A vital clue to the authorship of the fireplace is given in the central inscription which names Ligier Richier of Saint-Mihiel (c.1500-1566) as its author (clearly the prominent tablet would not orginally have contained the sculptor's signature, but perhaps a motto pertaining to its subject matter or original location). It has emerged (we thank Dr. Ian Wardropper of the Art Institute of Chicago, who identified this work and graciously shared this information with us) that an owner in the 19th century, Monsieur Noël, a prominent collector in the town of Saint-Mihiel, had Ligier's name inserted, to manifest his personal attribution to the most famous sculptor of the town in the sixteenth century and to document his restoration, for it originally also read 'Restauré à Nancy en 1828' (now removed). In his published catalogue he argued the case for Ligier's authorship, but was honest enough to print in a footnote that a rival collector and authority, M. Bonnaire, believed the mantelpiece to be by one of Ligier's less well-known, though very able, children.

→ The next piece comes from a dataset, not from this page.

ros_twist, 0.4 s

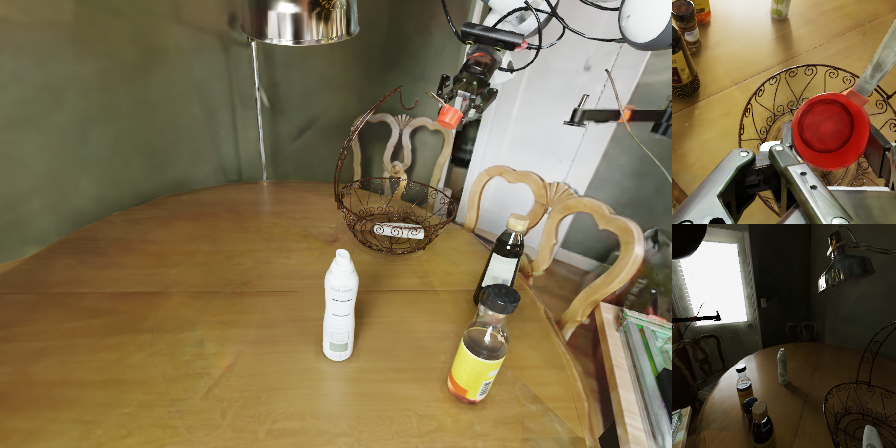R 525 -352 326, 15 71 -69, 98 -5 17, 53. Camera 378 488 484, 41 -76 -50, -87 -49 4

The chimneypiece evidently came from the Salle des Séances or meeting hall of the principal assize court of province of the Barrois in Lorraine, where the sovereign held court on occasion. The Maison de la Prévôté of Saint-Mihiel, where the Tribunal des Grands Jours sat, was redesigned only in 1571, and this was after the death of Ligier Richier, so his authorship can be excluded.
Another chimneypiece, closely similar in style judging from photographs (present location is unknown) was carved for the Abbey at Saint-Mihiel, and installed in some buildings renovated between 1570 and 1586: this had appropriately religious subjects from the old Testament: Moses striking water from the rock and the Gathering of the Manna, and flanking female caryatid herm-figures presenting bread and water. That chimneypiece was once owned by Bonnaire (cf. H. Bernard, in La Revue Lorraine illustrée, July-September, 1911, pp. 112-113).
The most recent scholar to study the matter has attributed the chimneypieces (in absentia so to speak) to Gérard Richier (1534-1600), son of Ligier (Pressouyre, p. 55, note 112). After a brief sojourn in Geneva with his father (1566-1567) where Ligier died, Gérard returned to the family house in Saint-Mihiel (1573). He also worked at the Ducal Palace of Nancy (1578), and for various convents in the surroundings.There is a relief on the Tomb of Blaise Lescuyer in St. Etienne, Saint-Mihiel, that was attributed to Gérard in a recent exhibition catalogue (Bar-le-Duc, 1985, no. 85). It shows the deceased recumbent on a panel between a pair of allegories of Faith and Charity, with a cartouche of a skull below, and it bears considerable resemblances to the present chimneypiece.
Gérard Richier's artistic personality is only just in the process of being discovered, and the present chimneypiece is a significant addition to his oeuvre.